Dancing is a great way for people of all ages to get and stay in shape. Besides being fun, dancing has many positive health benefits. Certain styles of dance can have a tremendous impact on your overall flexibility, strength, endurance level, and emotional well-being. Many people have turned to dancing as a way to exercise. Depending on your goals, a dance class could be a fun way to improve your health. Here you can discover health benefits of dancing.
Dance not only instills grace, but it also helps you age gracefully. According to a study in The New England Journal of Medicine, dancing may boost your memory and prevent you from developing dementia as you get older. Science reveals that aerobic exercise can reverse volume loss in the hippocampus, the part of the brain that controls memory. The hippocampus naturally shrinks during late adulthood, which often leads to impaired memory and sometimes dementia.
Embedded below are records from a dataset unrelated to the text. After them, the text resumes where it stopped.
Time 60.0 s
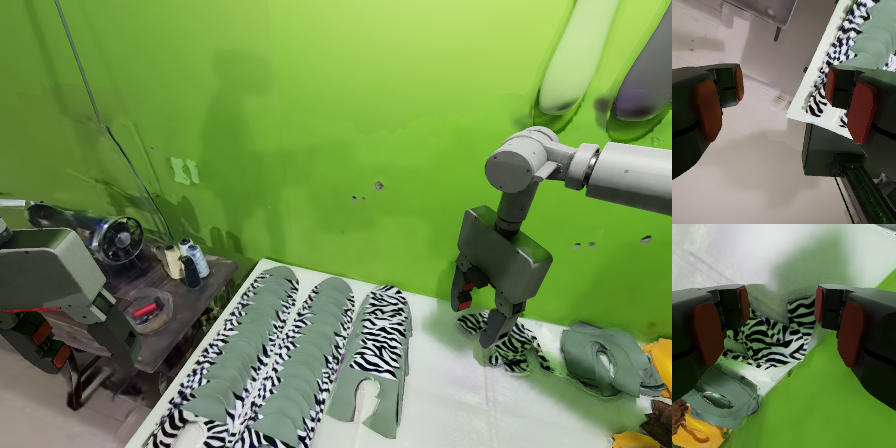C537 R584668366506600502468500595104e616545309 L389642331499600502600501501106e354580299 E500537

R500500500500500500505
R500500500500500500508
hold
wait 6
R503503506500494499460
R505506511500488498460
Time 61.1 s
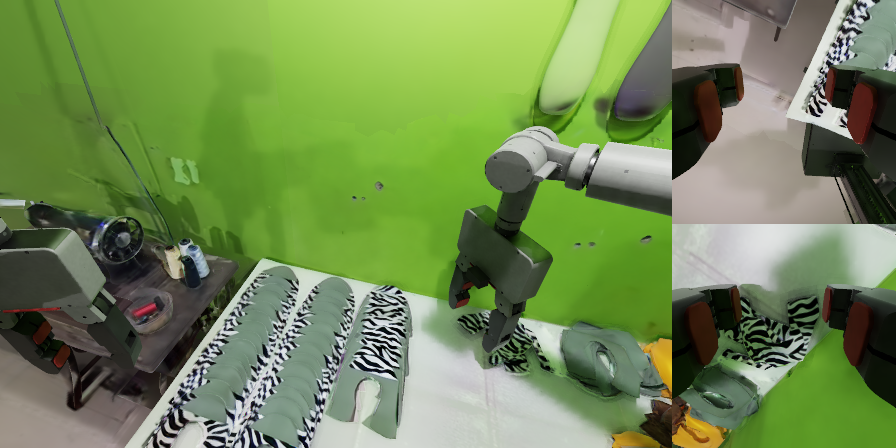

Those plies and arabesques that ballet dancers practice aren’t just for aesthetics — they also increase flexibility and reduce stiffness. You can skip the ballet slippers and still reap the benefits of ballet by practicing some simple stretches at home. Increasing your flexibility will help ease joint pain and post-exercise soreness.
If you’re feeling tense or stressed out, you might want to grab a partner, turn up the music, and tango! In a controlled study in the Journal of Applied Gerontology, researchers found that partner dance and musical accompaniment can help bring about stress relief.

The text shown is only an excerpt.